Berlin Declaration on Open Access to Knowledge in the Sciences and Humanities. October 2003. Signed in the Netherlands by KNAW, NWO, SURF and the universities of Groningen, Leiden, Amsterdam, Delft, Eindhoven, Wageningen and Utrecht.

It is of paramount importance in an internationally competitive knowledge economy that the knowledge that is created finds its way to the research community, to society and to private enterprise. Providing broad access is a crucial requirement, and this can only be achieved in a communal approach. The SURF General Board approved the new SURF Strategic Plan 2007 ‘Thinking Ahead’ and the SURF Working Plan 2007-2010 ‘Forceful Action’ on 26 April 2006. This approval shows the commitment of all universities, universities of applied sciences, the Royal Netherlands Academy of Arts and Sciences (KNAW), the Netherlands Organisation for Scientific Research (NWO), The National Library of the Netherlands (KB) and TNO to a strong effort from SURF in the field of scholarly and knowledge communication. The SURFdare programme 2007-2010 provides the structure in terms of time and funding of the Strategic Plan and the Working Plan for the Platform ICT and Research. It was approved, conditional on funding, by the Board of the Platform ‘ICT and Research’ on 13 September 2006.

Among other things the SURFshare programme is a follow-up of the SURFdare programme 2003-2006. Appealing achievements of this programme are the creation of a national knowledge infrastructure, constructed from a structure of interoperable institutional repositories (digital warehouses), the development of over a dozen decentralised services, as well as DAREnet, the national ‘science showcase’, which comprises ‘Cream of Science’, the National site for Doctoral Theses and the Knowledge Bank of the universities of applied sciences, among others. The DARE programme is an international example and acts a model for the European Union’s DRIVER programme. In the preceding DARE programme SURF distinguished between DARE and the other activities of the Platform ICT and Research. This distinction is no longer present. The SURFshare programme presented here comprises all activities of the Platform. This creates increased synergy and places the activities of the Platform, such as supporting researchers in exercising their copyright, in the service of the overall SURFshare programme.

ICT speeds up the traditional communication processes, and also changes the nature of the knowledge chain. The roles and tasks of researchers, institutions, university libraries and publishers are changing. The research and publishing processes are becoming more interwoven. For this reason and due to the increased possibilities in the field of knowledge sharing and dissemination blend together tools (models, algorithms, visualisations), research data, and traditional publications. For the next four years SURFshare has committed itself to achieving a shared infrastructure to support the communication of and access to scientific results. The researcher will be the focus. He or she must be supported in such a way that the results of the research are easy to create, record and disseminate, to achieve as much of an impact as possible.

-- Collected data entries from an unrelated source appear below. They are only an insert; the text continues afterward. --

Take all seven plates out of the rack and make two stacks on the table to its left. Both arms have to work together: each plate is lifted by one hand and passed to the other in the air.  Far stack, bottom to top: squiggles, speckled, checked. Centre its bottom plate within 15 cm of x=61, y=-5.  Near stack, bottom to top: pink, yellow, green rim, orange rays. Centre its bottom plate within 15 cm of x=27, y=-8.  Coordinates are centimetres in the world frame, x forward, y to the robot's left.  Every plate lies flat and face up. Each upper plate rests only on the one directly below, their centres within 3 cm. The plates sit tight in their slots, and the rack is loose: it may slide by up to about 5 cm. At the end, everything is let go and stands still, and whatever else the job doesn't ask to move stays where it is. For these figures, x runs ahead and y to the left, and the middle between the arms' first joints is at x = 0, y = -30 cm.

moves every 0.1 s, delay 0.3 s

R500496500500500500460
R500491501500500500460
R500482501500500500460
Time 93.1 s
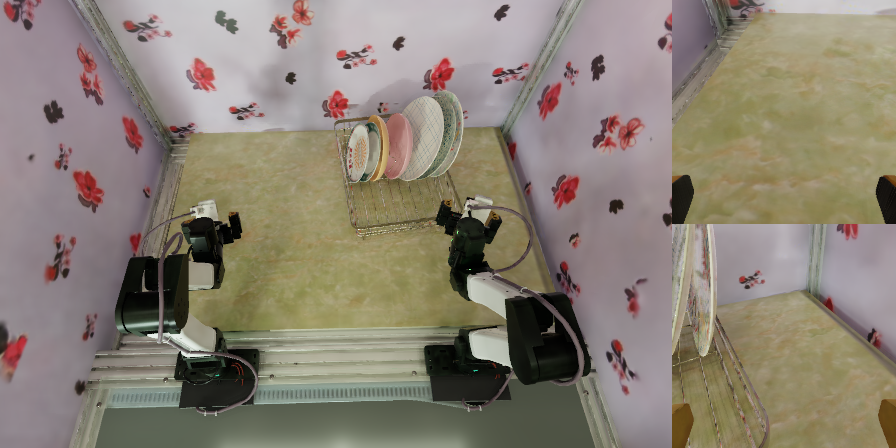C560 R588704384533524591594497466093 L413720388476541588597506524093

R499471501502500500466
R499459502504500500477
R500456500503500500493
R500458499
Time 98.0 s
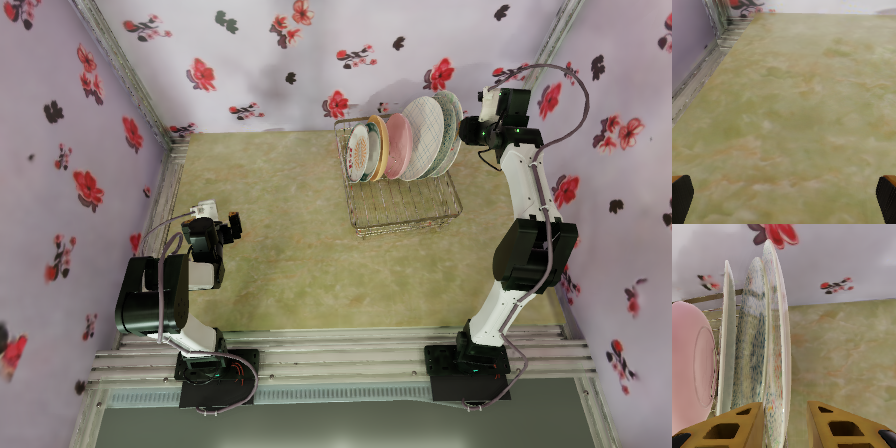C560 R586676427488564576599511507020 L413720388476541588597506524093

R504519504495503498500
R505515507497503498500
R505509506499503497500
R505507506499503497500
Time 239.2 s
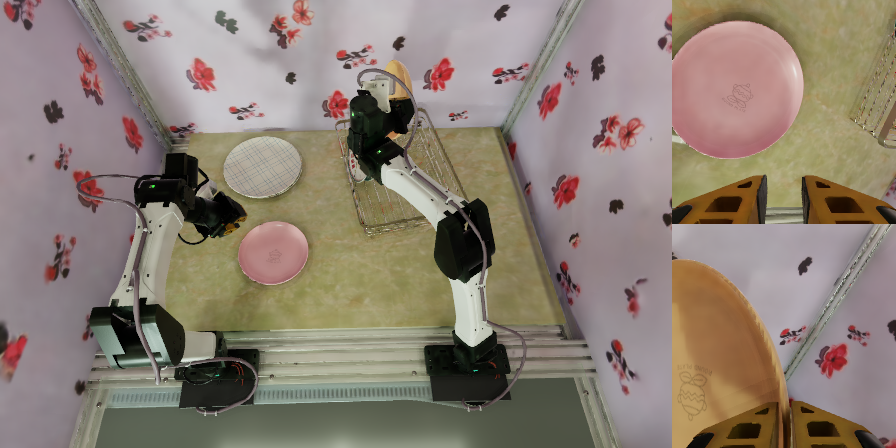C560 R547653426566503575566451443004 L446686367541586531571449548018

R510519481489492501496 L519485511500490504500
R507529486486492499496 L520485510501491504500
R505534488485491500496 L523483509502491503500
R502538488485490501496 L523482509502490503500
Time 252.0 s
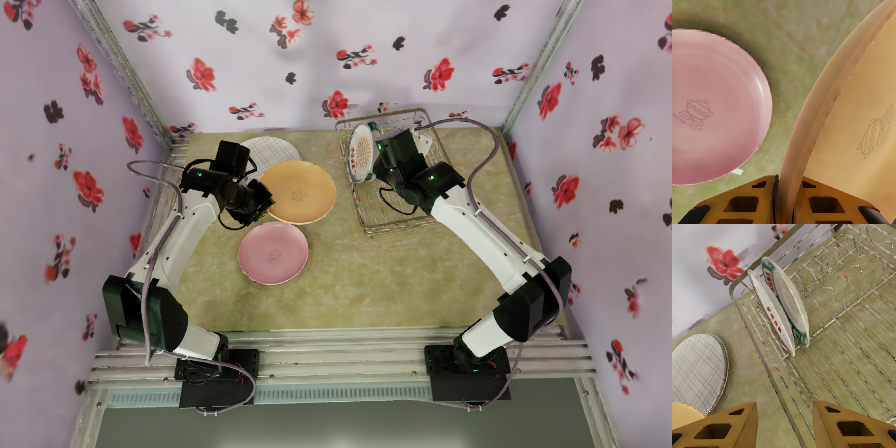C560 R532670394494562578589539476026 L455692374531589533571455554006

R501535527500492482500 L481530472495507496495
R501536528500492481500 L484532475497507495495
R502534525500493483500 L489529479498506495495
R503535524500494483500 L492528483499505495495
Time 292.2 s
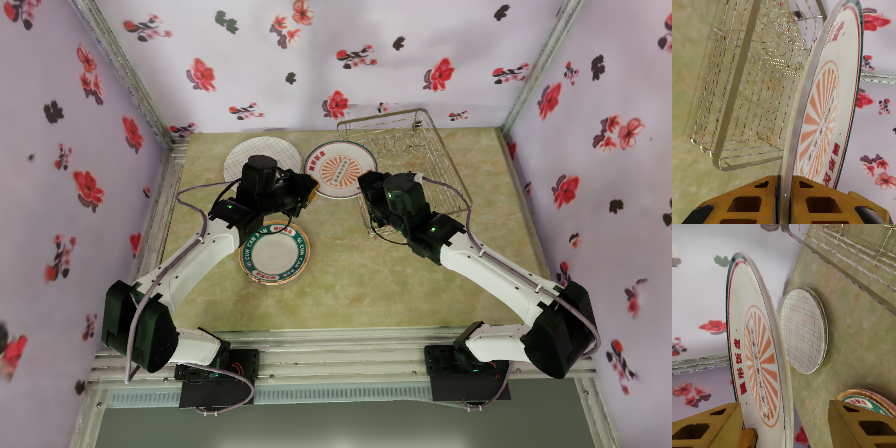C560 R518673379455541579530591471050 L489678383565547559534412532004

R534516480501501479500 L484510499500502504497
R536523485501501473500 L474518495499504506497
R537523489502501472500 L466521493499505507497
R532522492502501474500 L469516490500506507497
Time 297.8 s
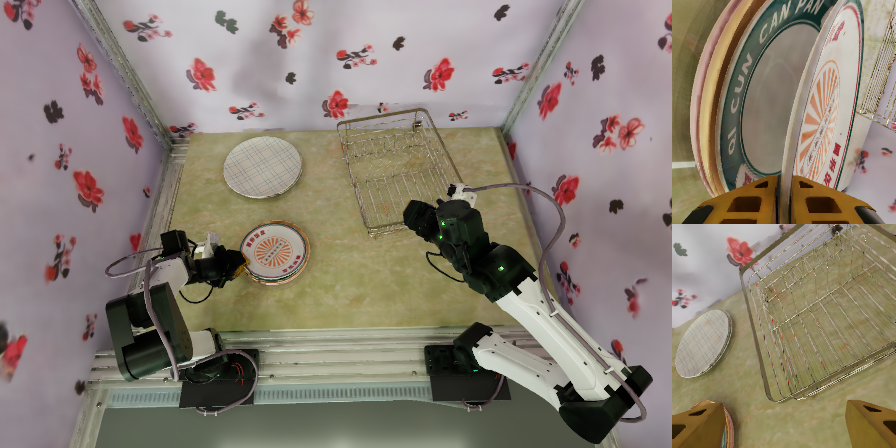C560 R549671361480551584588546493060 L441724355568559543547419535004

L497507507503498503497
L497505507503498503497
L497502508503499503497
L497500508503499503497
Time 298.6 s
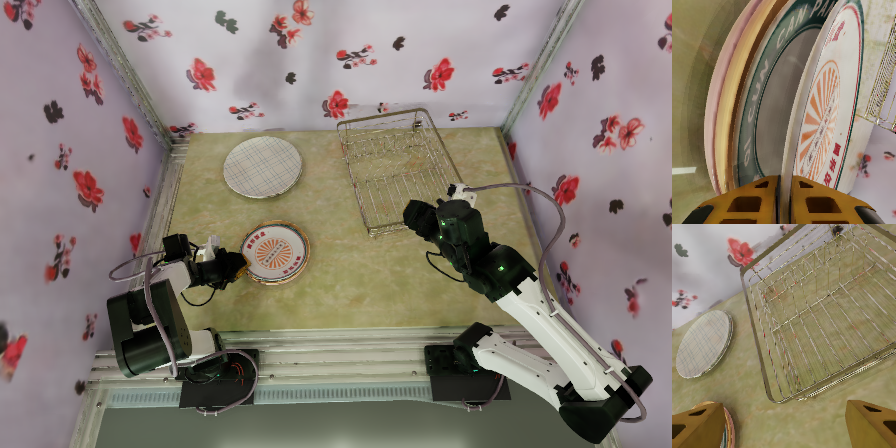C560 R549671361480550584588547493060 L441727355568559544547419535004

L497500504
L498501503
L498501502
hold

More than in the preceding programme the research and communication processes in the SURFshare programme 2007-2010 are viewed as a unity. The activities comprise several elements in the scholarly communication cycle:

Figure 1. SURFshare activities by element in the scholarly communication cycle in 2003-06 and 2007-10

Over the coming period SURFshare will tackle the following issues:

  1. Innovation of parts of the research and communication cycle by means of ‘enhanced publications’, among others;
  2. Creating and assessing collaboratories that allow researchers to collaborate and share their sources;
  3. The development and application of several tools and applications for quality control, dissemination and impact to support the researcher in an open access environment;
  4. Registration of research data and achieving long-term access and data curation.

Enhanced publications contain data and visual information that do not fit traditional printed articles. In a sense the traditional scientific paper itself is transformed into the metadata of the published research result. Addition of the underlying data and research tools to the article makes it easier to verify or reproduce results and to build on them. A collaboratory, or virtual research environment, is a digital, web-based collaborative association of researchers at several locations that allows them to work together and to share knowledge and sources. SURF takes the position that the administrative tasks in taking part in a collaboratory and in producing an enhanced publication should be limited. A digital workbench will be developed to provide an optimum of support for the researcher in his work. This workbench will contain several applications, including the means to create enhanced publications and to simplify the authoring and review processes.

The added value of the SURFshare programme for researchers lies in an improved access to research results and an improved dissemination and impact of their own research results. Additionally, collaboration through collaboratories and open access result in increased productivity as well as enhanced and accelerated research. The added value of SURFshare for universities and society in general in the Netherlands lies in bringing together the different public (and private) organisations, the focus on national coordination, developing national and international standards and providing an incentive for institutions. Open access and a closer involvement of universities of applied sciences contribute to an improved valorisation of knowledge. SURF guarantees the institutions and funding providers an effective (and justified) use of the funds through a suitable structure of the organisation and close monitoring of the programme.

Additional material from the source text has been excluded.